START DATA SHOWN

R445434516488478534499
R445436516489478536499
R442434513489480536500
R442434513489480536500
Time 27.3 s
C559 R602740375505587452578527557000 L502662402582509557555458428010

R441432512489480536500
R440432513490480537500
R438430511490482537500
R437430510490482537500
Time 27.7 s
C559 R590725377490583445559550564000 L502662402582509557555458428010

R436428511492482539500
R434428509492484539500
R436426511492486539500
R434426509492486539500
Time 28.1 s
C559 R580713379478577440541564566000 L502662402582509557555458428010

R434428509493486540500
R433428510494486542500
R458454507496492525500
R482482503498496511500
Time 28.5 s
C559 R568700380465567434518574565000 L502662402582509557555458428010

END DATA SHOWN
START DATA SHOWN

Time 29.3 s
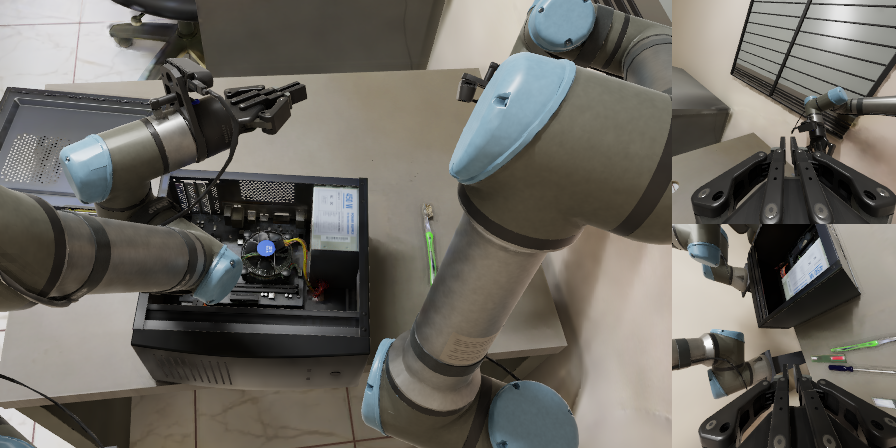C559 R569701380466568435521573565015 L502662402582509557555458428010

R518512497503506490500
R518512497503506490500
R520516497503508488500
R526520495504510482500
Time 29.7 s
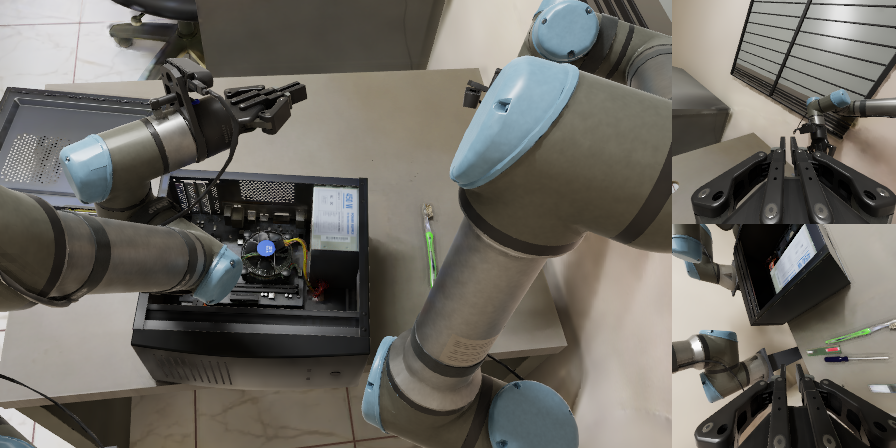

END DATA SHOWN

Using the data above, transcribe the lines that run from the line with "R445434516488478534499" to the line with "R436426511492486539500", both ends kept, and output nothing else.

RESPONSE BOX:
R445434516488478534499
R445436516489478536499
R442434513489480536500
R442434513489480536500
Time 27.3 s
C559 R602740375505587452578527557000 L502662402582509557555458428010

R441432512489480536500
R440432513490480537500
R438430511490482537500
R437430510490482537500
Time 27.7 s
C559 R590725377490583445559550564000 L502662402582509557555458428010

R436428511492482539500
R434428509492484539500
R436426511492486539500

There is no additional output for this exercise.